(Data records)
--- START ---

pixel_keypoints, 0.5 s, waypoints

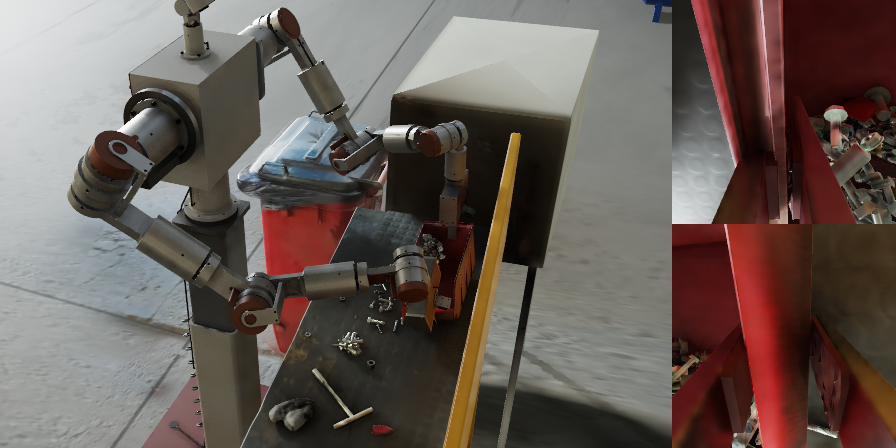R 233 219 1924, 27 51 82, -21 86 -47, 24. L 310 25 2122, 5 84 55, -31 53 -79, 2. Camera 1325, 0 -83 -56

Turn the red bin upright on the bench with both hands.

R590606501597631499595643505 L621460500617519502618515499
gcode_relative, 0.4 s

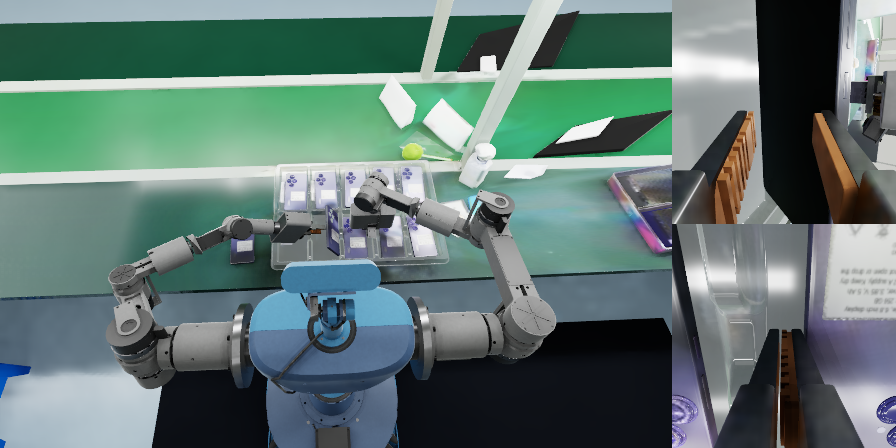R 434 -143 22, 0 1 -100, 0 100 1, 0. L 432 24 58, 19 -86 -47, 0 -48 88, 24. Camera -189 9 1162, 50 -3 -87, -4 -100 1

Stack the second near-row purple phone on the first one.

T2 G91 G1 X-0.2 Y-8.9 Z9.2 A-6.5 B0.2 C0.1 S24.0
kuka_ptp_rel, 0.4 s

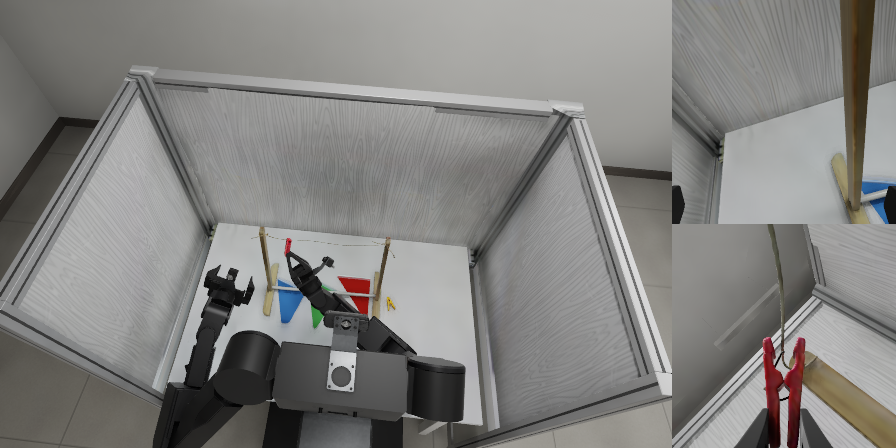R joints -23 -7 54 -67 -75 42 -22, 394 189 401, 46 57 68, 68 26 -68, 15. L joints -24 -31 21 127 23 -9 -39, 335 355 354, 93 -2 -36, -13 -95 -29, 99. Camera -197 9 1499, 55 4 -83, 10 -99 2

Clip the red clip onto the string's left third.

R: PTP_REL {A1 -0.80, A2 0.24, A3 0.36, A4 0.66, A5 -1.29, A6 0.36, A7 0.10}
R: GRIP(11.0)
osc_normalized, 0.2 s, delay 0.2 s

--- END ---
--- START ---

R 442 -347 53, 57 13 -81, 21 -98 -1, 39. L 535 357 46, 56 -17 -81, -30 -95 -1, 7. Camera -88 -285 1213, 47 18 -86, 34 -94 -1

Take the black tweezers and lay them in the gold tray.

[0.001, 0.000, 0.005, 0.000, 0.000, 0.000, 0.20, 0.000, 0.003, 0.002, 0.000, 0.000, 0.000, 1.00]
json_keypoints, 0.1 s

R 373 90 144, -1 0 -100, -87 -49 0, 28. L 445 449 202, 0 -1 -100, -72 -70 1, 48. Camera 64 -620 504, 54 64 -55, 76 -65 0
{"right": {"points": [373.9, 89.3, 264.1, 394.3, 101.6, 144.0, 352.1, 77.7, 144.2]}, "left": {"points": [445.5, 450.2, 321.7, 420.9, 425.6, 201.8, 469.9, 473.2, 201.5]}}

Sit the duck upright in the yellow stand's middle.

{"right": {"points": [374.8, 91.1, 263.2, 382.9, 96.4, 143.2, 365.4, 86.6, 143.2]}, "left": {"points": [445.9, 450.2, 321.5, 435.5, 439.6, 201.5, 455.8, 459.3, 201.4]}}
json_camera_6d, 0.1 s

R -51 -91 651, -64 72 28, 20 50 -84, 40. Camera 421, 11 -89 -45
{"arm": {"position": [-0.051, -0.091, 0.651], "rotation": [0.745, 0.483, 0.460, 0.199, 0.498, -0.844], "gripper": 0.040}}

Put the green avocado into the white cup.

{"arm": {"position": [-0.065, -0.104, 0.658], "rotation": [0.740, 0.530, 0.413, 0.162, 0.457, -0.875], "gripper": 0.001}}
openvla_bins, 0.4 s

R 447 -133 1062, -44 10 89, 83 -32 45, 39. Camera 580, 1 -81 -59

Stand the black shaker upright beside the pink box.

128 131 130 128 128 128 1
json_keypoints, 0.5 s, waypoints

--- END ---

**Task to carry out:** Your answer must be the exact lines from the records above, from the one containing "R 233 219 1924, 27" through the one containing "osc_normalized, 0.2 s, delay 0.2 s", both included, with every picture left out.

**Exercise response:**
R 233 219 1924, 27 51 82, -21 86 -47, 24. L 310 25 2122, 5 84 55, -31 53 -79, 2. Camera 1325, 0 -83 -56

Turn the red bin upright on the bench with both hands.

R590606501597631499595643505 L621460500617519502618515499
gcode_relative, 0.4 s

R 434 -143 22, 0 1 -100, 0 100 1, 0. L 432 24 58, 19 -86 -47, 0 -48 88, 24. Camera -189 9 1162, 50 -3 -87, -4 -100 1

Stack the second near-row purple phone on the first one.

T2 G91 G1 X-0.2 Y-8.9 Z9.2 A-6.5 B0.2 C0.1 S24.0
kuka_ptp_rel, 0.4 s

R joints -23 -7 54 -67 -75 42 -22, 394 189 401, 46 57 68, 68 26 -68, 15. L joints -24 -31 21 127 23 -9 -39, 335 355 354, 93 -2 -36, -13 -95 -29, 99. Camera -197 9 1499, 55 4 -83, 10 -99 2

Clip the red clip onto the string's left third.

R: PTP_REL {A1 -0.80, A2 0.24, A3 0.36, A4 0.66, A5 -1.29, A6 0.36, A7 0.10}
R: GRIP(11.0)
osc_normalized, 0.2 s, delay 0.2 s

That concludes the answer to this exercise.